Inspiring Older Readers

posted on 17 Mar 2024

Other People’s Worlds by William Trevor

William Trevor is a cunning old fox of a writer. The seemingly effortless, unhurried prose throws an arm around your shoulder and takes you off for a gentle stroll in the countryside while the author whispers his story in your ear. It’s not until much later, when its too late to turn back, that you discover you’d been led down the garden path to some dark place where the early sunlight has evaporated and a dank and dangerous smell fills the air.

So it is with Other People’s Worlds – a stone cold William Trevor classic. Julia Ferndale, middle-aged, widowed with two grown children and living with her mother – Mrs Anstey – is a mild, unassuming, still attractive, religiously inclined suburbanite. In the early pages of the novel, which feel almost light and frothy, we discover Julia has unexpectedly fallen for a charming bit-part actor, Francis Tyte, younger than her, who she plans to marry.

What she, and we, don’t know at this point is that Tyte is an unstable, self-serving and dangerous fantasist who will add Julia to the casualties of the wreckage he causes wherever he goes. Trevor progresses the story by switching our focus from character to character with each new chapter and allowing them to add to and progress the story – thereby allowing us to enter, as in the title of the book, other people’s worlds.

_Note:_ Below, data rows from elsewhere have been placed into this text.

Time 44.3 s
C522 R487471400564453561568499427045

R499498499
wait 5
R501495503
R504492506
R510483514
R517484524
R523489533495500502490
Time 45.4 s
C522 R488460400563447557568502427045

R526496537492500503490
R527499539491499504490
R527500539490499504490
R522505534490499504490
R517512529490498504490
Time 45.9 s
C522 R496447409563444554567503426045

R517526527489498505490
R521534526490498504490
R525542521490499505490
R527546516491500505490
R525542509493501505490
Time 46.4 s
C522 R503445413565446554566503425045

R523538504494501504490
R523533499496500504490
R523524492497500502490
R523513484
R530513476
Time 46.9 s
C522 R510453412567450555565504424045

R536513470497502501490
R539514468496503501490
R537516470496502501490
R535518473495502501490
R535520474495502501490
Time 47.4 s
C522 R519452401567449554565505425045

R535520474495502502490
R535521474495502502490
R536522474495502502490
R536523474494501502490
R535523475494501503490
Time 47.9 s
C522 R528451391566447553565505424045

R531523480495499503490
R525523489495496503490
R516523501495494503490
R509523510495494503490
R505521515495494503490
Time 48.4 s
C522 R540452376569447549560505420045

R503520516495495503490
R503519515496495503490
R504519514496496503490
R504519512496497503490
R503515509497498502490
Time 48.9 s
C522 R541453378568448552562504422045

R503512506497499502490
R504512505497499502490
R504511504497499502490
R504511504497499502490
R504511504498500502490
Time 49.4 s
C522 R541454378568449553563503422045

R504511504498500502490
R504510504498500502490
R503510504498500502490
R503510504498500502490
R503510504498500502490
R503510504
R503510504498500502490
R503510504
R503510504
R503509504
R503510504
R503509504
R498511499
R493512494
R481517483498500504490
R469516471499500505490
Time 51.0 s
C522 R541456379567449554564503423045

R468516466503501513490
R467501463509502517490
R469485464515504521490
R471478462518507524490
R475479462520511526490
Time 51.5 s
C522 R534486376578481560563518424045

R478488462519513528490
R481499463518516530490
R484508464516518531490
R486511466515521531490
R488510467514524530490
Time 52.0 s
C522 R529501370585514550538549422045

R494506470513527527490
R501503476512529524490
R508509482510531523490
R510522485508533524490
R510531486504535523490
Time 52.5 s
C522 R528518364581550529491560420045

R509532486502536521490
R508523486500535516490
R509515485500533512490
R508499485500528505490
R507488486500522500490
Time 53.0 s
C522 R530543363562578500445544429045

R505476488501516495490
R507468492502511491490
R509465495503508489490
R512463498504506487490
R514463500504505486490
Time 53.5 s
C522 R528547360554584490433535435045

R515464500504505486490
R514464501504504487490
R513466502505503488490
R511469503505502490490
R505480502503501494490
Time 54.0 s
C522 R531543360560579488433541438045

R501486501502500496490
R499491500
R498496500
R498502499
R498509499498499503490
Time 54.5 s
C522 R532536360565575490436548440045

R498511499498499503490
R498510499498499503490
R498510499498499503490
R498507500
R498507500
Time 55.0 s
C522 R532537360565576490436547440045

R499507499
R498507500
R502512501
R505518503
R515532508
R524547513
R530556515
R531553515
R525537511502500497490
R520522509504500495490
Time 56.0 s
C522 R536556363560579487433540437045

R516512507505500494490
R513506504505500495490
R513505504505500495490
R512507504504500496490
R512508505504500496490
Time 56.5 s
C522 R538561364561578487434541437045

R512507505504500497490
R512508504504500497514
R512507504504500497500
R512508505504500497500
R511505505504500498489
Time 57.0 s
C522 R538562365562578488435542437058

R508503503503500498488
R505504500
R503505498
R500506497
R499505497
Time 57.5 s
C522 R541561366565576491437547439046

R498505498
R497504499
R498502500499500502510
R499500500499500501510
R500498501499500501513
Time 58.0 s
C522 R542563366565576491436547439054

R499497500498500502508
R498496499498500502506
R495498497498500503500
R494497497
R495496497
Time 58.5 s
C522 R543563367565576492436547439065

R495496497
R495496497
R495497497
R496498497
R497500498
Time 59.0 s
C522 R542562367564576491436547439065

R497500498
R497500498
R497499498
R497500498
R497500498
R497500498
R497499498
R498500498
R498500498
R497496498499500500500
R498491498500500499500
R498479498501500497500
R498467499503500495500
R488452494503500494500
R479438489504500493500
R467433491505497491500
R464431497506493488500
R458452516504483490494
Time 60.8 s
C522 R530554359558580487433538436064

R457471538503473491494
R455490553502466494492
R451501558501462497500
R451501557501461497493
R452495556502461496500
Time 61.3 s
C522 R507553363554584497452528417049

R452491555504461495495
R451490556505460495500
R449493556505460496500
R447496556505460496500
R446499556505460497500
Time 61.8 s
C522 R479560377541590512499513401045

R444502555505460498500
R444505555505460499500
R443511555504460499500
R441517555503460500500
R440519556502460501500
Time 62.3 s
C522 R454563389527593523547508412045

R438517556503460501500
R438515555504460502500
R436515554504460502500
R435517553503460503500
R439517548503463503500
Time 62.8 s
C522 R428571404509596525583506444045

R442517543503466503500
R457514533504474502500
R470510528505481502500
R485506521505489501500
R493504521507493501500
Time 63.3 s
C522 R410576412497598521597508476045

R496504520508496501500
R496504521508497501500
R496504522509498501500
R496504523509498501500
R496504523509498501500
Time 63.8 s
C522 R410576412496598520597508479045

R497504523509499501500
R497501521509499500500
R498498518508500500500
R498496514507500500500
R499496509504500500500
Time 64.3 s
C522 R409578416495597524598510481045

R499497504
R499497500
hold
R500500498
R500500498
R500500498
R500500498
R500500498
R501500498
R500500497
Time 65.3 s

A story that starts as a pastoral quickly takes on an almost hellish landscape as we find ourselves visiting Francis Tyte’s world. In the rubble of his past there’s an elderly wife he married in the hope that she would die quickly and leave him a fortune. She doesn’t. Then there’s there’s a shop assistant ex-girlfriend with whom he has a child and they will both come to play an increasing role in the spiral of destruction Tyte has set in motion. And now there’s Julia who Tyte has decided he must marry to get his hands on her jewels – in his mind this is finally the chance of the big pay-off he deserves that will set him up with a new life in Germany.

By the end of the novel we have a series of psychological portraits that make what might have seemed a slight story of a crooked fantasist into something much more significant and substantial. Inevitably you’ll find yourself both fascinated and repelled by Tyte and I couldn’t stop thinking about how close in spirit Trevor’s portrait of the man was to Graham Greene’s Pinkie Brown in Brighton Rock.

The different worlds Trevor creates intertwine in rich and disturbing ways and I’ve deliberately not detailed any of this because it would be sure to spoil your enjoyment of how the master storyteller unwinds his tale. In trying to give you a flavour of where the novel takes us I can’t do better than to turn to the book jacket of the first edition which has this comment on the flyleaf:

“In the end we are left to ponder disturbing questions about the nature of victims and the nature of predators – perhaps, above all, the question of whether Julia is a near-saint or a foolish woman. One thing only is certain: she cannot be said to have been defeated.”

Paperback copies of the book can be found reasonably easily and won’t cost a fortune – the hardback first edition, however, does come at a premium price.